Sources of Inoculum
Potential sources of primary inoculum for disease development are infected wheat seeds, crop residue or infected wheat stubble, and conidia from grass species other than wheat where the fungus overwinters (Prabhu et al., 1992; Urashima et al., 1999; Urashima & Kato, 1998; Kholi et al., 2011).
Goulart and Paiva (1990) have demonstrated the transmission of the fungus by wheat seed; however, little is known about the importance of seed infection in the epidemiology of the disease (Urashima et al., 1993). The presence of P. oryzae in the seed is directly related to germination and vigor, as this fungus can be transmitted to the progeny causing serious losses to seed producers and farmers (Teixeira & Machado, 2003). Infected seeds are one of the mechanisms of long-distance diffusion, which results in their introduction into other countries, states and regions. When infected, seeds appear small, shrivelled and with a low specific weight (Martinez et al., 2019). Consequently, most of these seeds are eliminated in the process of harvesting, which explains the low incidence of P. oryzae in commercial wheat seed.
Given the importance of the seed as a major source of disease transmission and the origin of the primary inoculum of infection in wheat seeds, WB needs to be considered and evaluated as a priority. In this way, the use of pathogen-free seeds is an important component of globally integrated wheat blast management worldwide.
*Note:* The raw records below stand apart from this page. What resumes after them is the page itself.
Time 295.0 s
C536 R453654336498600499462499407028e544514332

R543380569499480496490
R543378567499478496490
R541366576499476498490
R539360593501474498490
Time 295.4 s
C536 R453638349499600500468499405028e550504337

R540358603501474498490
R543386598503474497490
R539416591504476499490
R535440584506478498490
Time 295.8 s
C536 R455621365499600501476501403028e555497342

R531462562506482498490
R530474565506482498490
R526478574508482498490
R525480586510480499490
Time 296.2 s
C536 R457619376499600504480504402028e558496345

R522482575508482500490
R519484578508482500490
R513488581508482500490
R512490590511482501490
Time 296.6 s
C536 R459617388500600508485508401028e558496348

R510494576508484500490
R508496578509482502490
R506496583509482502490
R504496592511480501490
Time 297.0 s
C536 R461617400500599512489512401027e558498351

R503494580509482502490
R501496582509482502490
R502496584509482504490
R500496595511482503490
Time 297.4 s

It is reported that the fungus P. oryzae survives on crop residue (CIMMYT, 2014) and plant debris (Fernandez et al., 2017). It is also reported that P. oryzae does not survive in stubble at the colder temperatures of Northern Indiana (Harmon & Latin, 2005), suggesting poor winter survival. Recent results by Pzolotto et al. (2016) in Brazil have shown that sporulating lesions of Pyricularia on wheat leaves, spikes and stems diminish over time. Moreover, according to their results, sporulation is no longer observed after 140 days of exposure. The authors concluded that it seems highly unlikely that infested wheat residues serve as a source of the wheat blast inoculum for the next wheat crop. The management of crop residues is not a key point to control the development of wheat blast. A strong emphasis should be placed on the presence of other hosts (Pizolotto et al., 2016).
6.4.5 Grass and Weeds as Hosts of P. oryzae
The role of grass weeds as a collateral host of P. oryzae in the wheat system must be considered as a possible reason for the increase in wheat blast. P. oryzae can infect major cereals such as rice, its best-known host, as well as wheat, barley, rye, triticale and oats. Perennial forage crops, such as signal grass, or annual crops, such as oats, which are known to be hosts of the wheat blast pathogen, are present in the landscape and thus provide a reservoir for the pathogen (Marangoni et al., 2013; Castroagudin et al., 2016). From the 21 weed species collected in the field in Paraguay, the fungus was observed on Bromus catharticus, Chloris gayana, Cyperus diffusus, Digitaria horizontalis and Lolium multiflorum, and pathogenicity tests conducted with isolates collected from B. catharticus, D. horizontalis and L. multiflorum confirmed their potential to infect wheat (Chavez & Kohli, 2015). According to Ceresini et al. (2016) in Brazil, isolates of Pyricularia from several poaceous hosts such as Avena sativa, C. echinatus, Cynodon spp., D. sanguinalis, Elionurus Candidas, Echinochloa crus-galli, E. indica, Rhynchelytrum repens and Urochloa spp. were indistinguishable from P. graminis-tritici isolated from wheat, and populations from the two host groups had the same genetic structure. Because Urochloa is a widely grown pasture grass occupying more than 90 million ha in Brazil, they propose that Urochloa provides a major source of wheat blast inoculum and may be the preferred host for pathogen recombination.